When you show people your book, there will probably be as much negative critique as positive, and there may well be occasions when you’re close to despair and feel like you’re banging your head against a wall.
But, with a little adjustment to your thinking and approach, you can actually turn such negativity to your advantage and learn to thrive off such moments.
Plus, it isn’t that hard to do. It just requires a slight reappraisal of the world and the ability to see things from a different perspective.
And the thing is, because you’re just about to embark upon your career, it’s worth remembering that small adjustments you make now may have a large bearing on future events, because they can determine which agency you’ll get into and which briefs you work on once you’re there.
You’re at a stage now when your outlook, approach, way of thinking, mannerisms and way of explaining ideas, are all fairly malleable.
One of the good things about this business is the lack of rules. That’s probably what’s attracting you to it in the first place. But, if there was a single rule-of-thumb that is worth keeping in mind, it’s simply to keep asking ‘why?’.
Not necessarily out loud. Just to yourself, in all situations from looking at client business problems, approaching projects, when trying to get your head around an insight, when considering what might be the best way to execute something, when brainstorming the most appropriate channels to reach a target audience.
Questioning ‘why?’ will help you approach briefs in a more informed way. It’ll help you choose the right creative partner - why do I really want to work with this person? Why do they want to work with me?
This will all directly feed into your work and help make it the best it can be. Plus, by asking ‘why?’ at every step of the way when you’re concepting, executing or sketching ideas, or figuring out the campaign architecture, it’ll ensure you’re a whole lot more adept in explaining your work once you begin meeting people in agencies and talking about it.
Plus, if you do ever get compromised by tired / stressed / rushed creatives in agencies, then asking ‘why?’ will always a) cut to the crux of the point they are trying to make, which will b) help you learn more quickly, which will, in turn, allow you to c) improve your work more quickly.
This constant questioning is all to help you get under the skin of things as far as you can.

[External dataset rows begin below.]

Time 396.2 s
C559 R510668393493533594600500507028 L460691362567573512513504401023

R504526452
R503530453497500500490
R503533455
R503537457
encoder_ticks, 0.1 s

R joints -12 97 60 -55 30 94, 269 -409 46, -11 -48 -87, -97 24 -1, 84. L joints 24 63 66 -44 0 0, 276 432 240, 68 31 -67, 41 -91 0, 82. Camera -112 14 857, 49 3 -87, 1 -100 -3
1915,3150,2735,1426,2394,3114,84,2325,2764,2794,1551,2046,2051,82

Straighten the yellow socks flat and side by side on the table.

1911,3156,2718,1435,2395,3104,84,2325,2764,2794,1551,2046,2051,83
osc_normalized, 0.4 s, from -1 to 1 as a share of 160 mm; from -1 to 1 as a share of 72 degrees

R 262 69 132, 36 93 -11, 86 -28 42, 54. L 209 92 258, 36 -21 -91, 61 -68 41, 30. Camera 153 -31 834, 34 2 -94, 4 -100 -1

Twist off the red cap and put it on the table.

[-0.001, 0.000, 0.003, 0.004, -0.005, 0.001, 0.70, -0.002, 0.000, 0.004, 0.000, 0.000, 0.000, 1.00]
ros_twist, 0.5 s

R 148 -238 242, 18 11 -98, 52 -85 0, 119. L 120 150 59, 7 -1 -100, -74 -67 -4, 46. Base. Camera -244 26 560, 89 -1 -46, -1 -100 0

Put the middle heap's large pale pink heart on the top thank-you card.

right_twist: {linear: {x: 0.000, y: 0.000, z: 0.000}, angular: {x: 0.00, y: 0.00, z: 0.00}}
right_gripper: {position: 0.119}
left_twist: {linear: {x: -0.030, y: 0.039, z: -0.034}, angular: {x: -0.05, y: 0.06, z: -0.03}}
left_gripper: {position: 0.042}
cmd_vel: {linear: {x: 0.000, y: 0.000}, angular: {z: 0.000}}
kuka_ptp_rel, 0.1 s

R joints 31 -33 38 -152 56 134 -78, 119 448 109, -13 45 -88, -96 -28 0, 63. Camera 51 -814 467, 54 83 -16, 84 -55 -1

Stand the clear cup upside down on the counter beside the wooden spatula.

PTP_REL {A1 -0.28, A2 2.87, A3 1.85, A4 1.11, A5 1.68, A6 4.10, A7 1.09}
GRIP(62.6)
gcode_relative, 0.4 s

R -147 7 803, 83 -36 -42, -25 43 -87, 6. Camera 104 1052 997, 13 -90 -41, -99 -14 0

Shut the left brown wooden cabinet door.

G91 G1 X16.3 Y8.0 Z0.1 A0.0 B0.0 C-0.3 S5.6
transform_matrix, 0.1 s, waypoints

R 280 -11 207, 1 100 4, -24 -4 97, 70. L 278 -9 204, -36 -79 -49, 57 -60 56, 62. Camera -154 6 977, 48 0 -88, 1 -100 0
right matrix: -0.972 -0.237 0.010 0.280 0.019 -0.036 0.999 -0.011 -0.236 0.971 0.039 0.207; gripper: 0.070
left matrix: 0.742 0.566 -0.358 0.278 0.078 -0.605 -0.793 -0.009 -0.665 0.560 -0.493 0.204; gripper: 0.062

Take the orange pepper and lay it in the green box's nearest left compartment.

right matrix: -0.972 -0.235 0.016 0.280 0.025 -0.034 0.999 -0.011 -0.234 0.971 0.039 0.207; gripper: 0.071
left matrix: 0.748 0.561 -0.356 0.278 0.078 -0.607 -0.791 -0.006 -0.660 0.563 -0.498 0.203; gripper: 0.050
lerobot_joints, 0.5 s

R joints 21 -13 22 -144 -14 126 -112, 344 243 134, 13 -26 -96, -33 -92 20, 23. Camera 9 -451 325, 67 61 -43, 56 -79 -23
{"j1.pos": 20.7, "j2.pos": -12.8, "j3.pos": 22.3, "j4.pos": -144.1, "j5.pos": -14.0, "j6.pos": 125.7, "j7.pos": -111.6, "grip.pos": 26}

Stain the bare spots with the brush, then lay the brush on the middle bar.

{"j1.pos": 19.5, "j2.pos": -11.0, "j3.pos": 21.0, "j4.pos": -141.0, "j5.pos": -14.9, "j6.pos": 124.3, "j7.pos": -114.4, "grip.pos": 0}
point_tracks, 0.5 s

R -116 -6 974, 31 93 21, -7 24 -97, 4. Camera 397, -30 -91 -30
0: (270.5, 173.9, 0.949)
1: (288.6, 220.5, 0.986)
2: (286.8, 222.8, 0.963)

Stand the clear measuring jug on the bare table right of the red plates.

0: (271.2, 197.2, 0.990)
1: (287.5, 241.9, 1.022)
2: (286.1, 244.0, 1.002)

What you’re ultimately after in your career is a deeper understanding of things so you can do the more edgy, interesting and unexpected ideas in a more unusual way. Asking ‘why?’ will help you get there faster.
Always questioning why helps to cut past subjectivity. ‘I’m not sure why I don’t like it, I just think there’s better ideas out there’ is a classic subjective brush off, and it’s an actual quote from a senior creative I once met. Trying to discover exactly why someone feels this way could take you along more interesting avenues, and hopefully lead to a better place.
In essence, to ask ‘why’ is to really interrogate something.
And to strip away the glossy veneer of things - whether thoughts, ideas, execution, techniques or insights - is to see what really makes them tick.
That’s why an inherent sense of curiosity is a valuable character trait.